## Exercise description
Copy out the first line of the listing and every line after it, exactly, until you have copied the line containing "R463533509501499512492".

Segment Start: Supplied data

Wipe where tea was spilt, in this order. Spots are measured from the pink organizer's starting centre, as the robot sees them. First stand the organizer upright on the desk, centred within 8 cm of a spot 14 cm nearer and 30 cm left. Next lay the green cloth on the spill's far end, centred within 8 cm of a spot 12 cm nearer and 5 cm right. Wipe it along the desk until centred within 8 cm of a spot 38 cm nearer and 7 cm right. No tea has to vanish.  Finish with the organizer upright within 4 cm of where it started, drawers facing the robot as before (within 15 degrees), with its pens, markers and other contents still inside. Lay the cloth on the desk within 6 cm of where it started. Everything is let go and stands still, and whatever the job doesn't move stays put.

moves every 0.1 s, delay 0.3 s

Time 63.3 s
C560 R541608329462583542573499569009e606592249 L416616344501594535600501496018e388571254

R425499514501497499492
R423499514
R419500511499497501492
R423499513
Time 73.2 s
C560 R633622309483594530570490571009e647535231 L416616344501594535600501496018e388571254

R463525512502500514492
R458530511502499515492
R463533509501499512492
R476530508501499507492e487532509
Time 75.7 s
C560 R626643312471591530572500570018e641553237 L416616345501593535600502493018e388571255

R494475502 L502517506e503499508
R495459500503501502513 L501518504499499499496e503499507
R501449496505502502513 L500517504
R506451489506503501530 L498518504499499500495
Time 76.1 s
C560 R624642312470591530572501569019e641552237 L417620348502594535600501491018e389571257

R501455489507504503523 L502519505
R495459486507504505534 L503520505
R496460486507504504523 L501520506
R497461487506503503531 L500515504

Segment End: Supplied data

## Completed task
Wipe where tea was spilt, in this order. Spots are measured from the pink organizer's starting centre, as the robot sees them. First stand the organizer upright on the desk, centred within 8 cm of a spot 14 cm nearer and 30 cm left. Next lay the green cloth on the spill's far end, centred within 8 cm of a spot 12 cm nearer and 5 cm right. Wipe it along the desk until centred within 8 cm of a spot 38 cm nearer and 7 cm right. No tea has to vanish.  Finish with the organizer upright within 4 cm of where it started, drawers facing the robot as before (within 15 degrees), with its pens, markers and other contents still inside. Lay the cloth on the desk within 6 cm of where it started. Everything is let go and stands still, and whatever the job doesn't move stays put.

moves every 0.1 s, delay 0.3 s

Time 63.3 s
C560 R541608329462583542573499569009e606592249 L416616344501594535600501496018e388571254

R425499514501497499492
R423499514
R419500511499497501492
R423499513
Time 73.2 s
C560 R633622309483594530570490571009e647535231 L416616344501594535600501496018e388571254

R463525512502500514492
R458530511502499515492
R463533509501499512492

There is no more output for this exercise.